Why are norms better?

Of course, if norms were merely “as good as” licenses in the ways I just listed, I probably wouldn’t recommend them. Here are some ways that they can be better, in ways that address some of the concerns I raised in my earlier posts in this series:

  • Global: While [building global norms is not easy](http://www.ncbi.nlm.nih.gov/pmc/articles/PMC3038591/), social norms based on appeals to the very human desires for collaboration and partnership can be a lot more global than the current schemes for protecting database or hardware rights, which aren’t international. (You can try to fake internationalization through a license, but as I pointed out in earlier posts, that is likely to fail legally, and be ignored by exactly the largest partners who you most want to get on board.)
  • Flexible: Many of the practical problems with licenses in data space boil down to their inflexibility: if a license presumes something to be true, and it isn’t, you might not be able to do anything about it. Norms can be much more generous – well-intentioned re-users can creatively reinterpret the rules as necessary to get to a good outcome, without having to ask every contributor to change the license. (Copyright law in the US provides some flexibility through fair use, which has been critical in the development of the internet. The EU does not extend such flexibility to data, though member states can add some fair dealing provisions if they choose. In neither case are those exceptions global, so they can’t be relied on by collaborative projects that aim to be global in scope.)
  • Work against, not with, the permission culture: Lessig warned us early on about “permission culture” – the notion that we would always need to ask permission to do anything. Creative Commons was an attempt to fight it, but by being a legal obligation, rather than a normative statement, it made a key concession to the permission culture – that the legal system was the right terrain to have discussions about sharing. The digital world has pretty whole-heartedly rejected this conclusion, sharing freely and constantly. As a result, I suspect a system that appeals to ethical systems has a better chance of long-term sustainability, because it works with the “new” default behavior online rather than bringing in the heavy, and inflexible, hand of the law.

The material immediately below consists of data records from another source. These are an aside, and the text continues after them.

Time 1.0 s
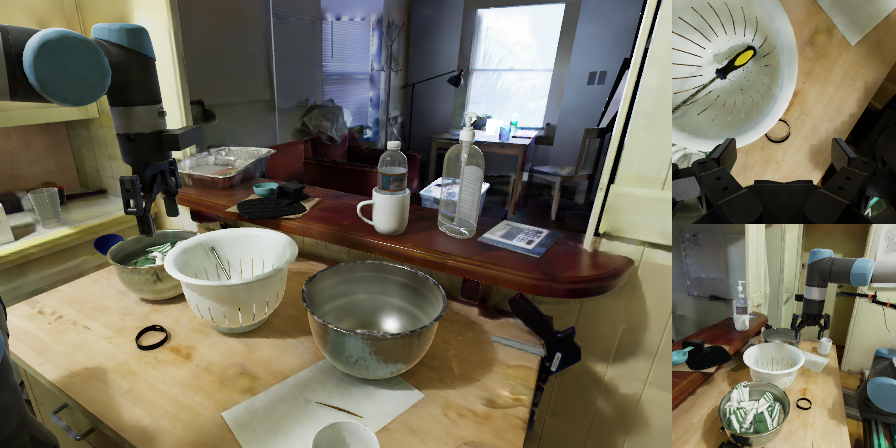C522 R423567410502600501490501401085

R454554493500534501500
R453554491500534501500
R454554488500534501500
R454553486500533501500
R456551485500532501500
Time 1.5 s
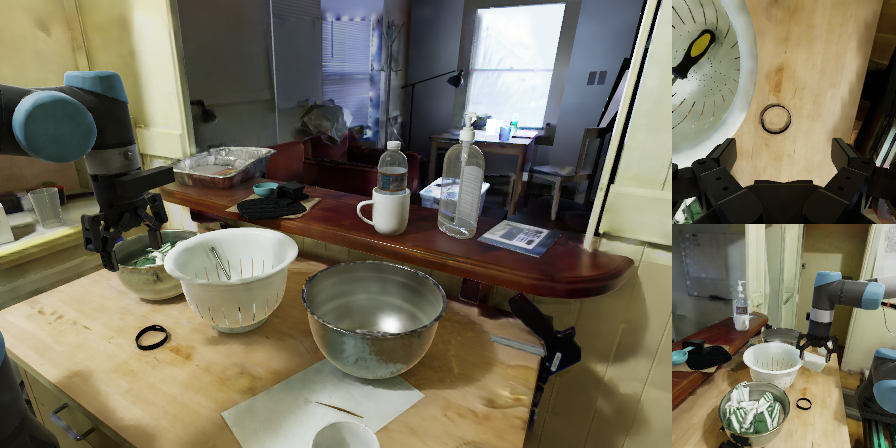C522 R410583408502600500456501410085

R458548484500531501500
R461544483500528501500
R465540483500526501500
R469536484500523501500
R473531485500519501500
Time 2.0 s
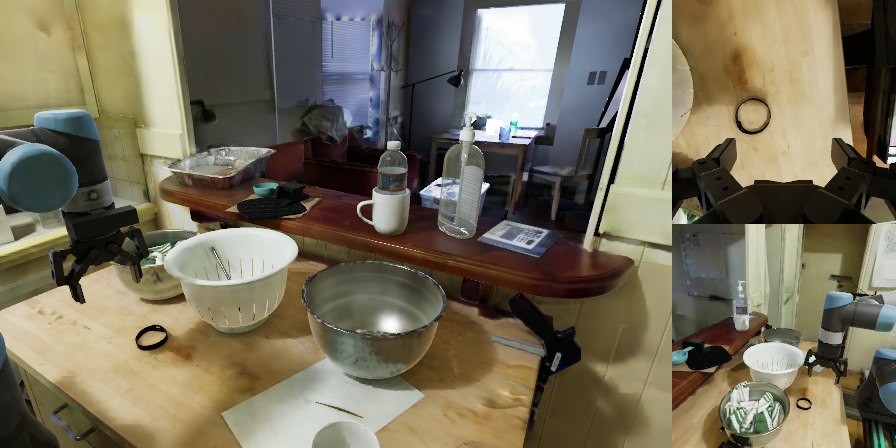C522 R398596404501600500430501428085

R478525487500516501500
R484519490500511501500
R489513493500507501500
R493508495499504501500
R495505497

Why you still need a (permissive) license

Norms aren’t enough if the underlying legal system might allow an early contributor to later wield the law as a threat. That’s why the best practice in the data space is to use something like the Creative Commons public domain grant (CC-Zero) to set a clear, reliable, permissive baseline, and then use norms to add flexible requirements on top of that. This uses law to provide reliability and predictability, and then uses norms to address concerns about fairness, free-riding, and effectiveness. CC-Zero still isn’t perfect; most notably it has to try to be both a grant and a license to deal with different international rules around grants.

What next?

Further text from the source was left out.